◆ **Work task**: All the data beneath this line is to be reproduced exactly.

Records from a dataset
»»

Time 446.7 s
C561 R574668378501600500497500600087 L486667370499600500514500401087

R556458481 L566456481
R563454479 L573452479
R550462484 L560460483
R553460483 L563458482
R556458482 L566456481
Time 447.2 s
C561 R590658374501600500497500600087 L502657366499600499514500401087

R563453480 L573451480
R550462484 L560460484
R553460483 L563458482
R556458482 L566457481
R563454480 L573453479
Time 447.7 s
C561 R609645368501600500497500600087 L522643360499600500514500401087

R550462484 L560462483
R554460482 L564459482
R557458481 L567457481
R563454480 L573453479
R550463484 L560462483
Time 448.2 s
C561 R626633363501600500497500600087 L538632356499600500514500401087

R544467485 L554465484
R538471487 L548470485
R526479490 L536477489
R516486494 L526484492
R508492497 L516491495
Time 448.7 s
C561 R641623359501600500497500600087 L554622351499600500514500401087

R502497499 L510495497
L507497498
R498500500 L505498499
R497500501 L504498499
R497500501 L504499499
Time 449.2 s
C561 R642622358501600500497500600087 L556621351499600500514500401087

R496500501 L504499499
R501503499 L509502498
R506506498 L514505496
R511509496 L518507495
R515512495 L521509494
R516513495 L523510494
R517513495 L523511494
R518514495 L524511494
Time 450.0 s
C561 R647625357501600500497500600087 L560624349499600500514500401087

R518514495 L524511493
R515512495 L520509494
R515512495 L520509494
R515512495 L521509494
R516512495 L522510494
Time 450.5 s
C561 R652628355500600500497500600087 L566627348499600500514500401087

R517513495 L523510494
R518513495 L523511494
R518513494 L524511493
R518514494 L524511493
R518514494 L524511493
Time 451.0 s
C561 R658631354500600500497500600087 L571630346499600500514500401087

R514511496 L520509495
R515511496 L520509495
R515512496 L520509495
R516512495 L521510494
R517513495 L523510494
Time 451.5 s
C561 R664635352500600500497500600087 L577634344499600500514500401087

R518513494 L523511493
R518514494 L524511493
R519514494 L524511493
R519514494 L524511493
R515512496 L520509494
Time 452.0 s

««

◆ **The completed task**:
Time 446.7 s
C561 R574668378501600500497500600087 L486667370499600500514500401087

R556458481 L566456481
R563454479 L573452479
R550462484 L560460483
R553460483 L563458482
R556458482 L566456481
Time 447.2 s
C561 R590658374501600500497500600087 L502657366499600499514500401087

R563453480 L573451480
R550462484 L560460484
R553460483 L563458482
R556458482 L566457481
R563454480 L573453479
Time 447.7 s
C561 R609645368501600500497500600087 L522643360499600500514500401087

R550462484 L560462483
R554460482 L564459482
R557458481 L567457481
R563454480 L573453479
R550463484 L560462483
Time 448.2 s
C561 R626633363501600500497500600087 L538632356499600500514500401087

R544467485 L554465484
R538471487 L548470485
R526479490 L536477489
R516486494 L526484492
R508492497 L516491495
Time 448.7 s
C561 R641623359501600500497500600087 L554622351499600500514500401087

R502497499 L510495497
L507497498
R498500500 L505498499
R497500501 L504498499
R497500501 L504499499
Time 449.2 s
C561 R642622358501600500497500600087 L556621351499600500514500401087

R496500501 L504499499
R501503499 L509502498
R506506498 L514505496
R511509496 L518507495
R515512495 L521509494
R516513495 L523510494
R517513495 L523511494
R518514495 L524511494
Time 450.0 s
C561 R647625357501600500497500600087 L560624349499600500514500401087

R518514495 L524511493
R515512495 L520509494
R515512495 L520509494
R515512495 L521509494
R516512495 L522510494
Time 450.5 s
C561 R652628355500600500497500600087 L566627348499600500514500401087

R517513495 L523510494
R518513495 L523511494
R518513494 L524511493
R518514494 L524511493
R518514494 L524511493
Time 451.0 s
C561 R658631354500600500497500600087 L571630346499600500514500401087

R514511496 L520509495
R515511496 L520509495
R515512496 L520509495
R516512495 L521510494
R517513495 L523510494
Time 451.5 s
C561 R664635352500600500497500600087 L577634344499600500514500401087

R518513494 L523511493
R518514494 L524511493
R519514494 L524511493
R519514494 L524511493
R515512496 L520509494
Time 452.0 s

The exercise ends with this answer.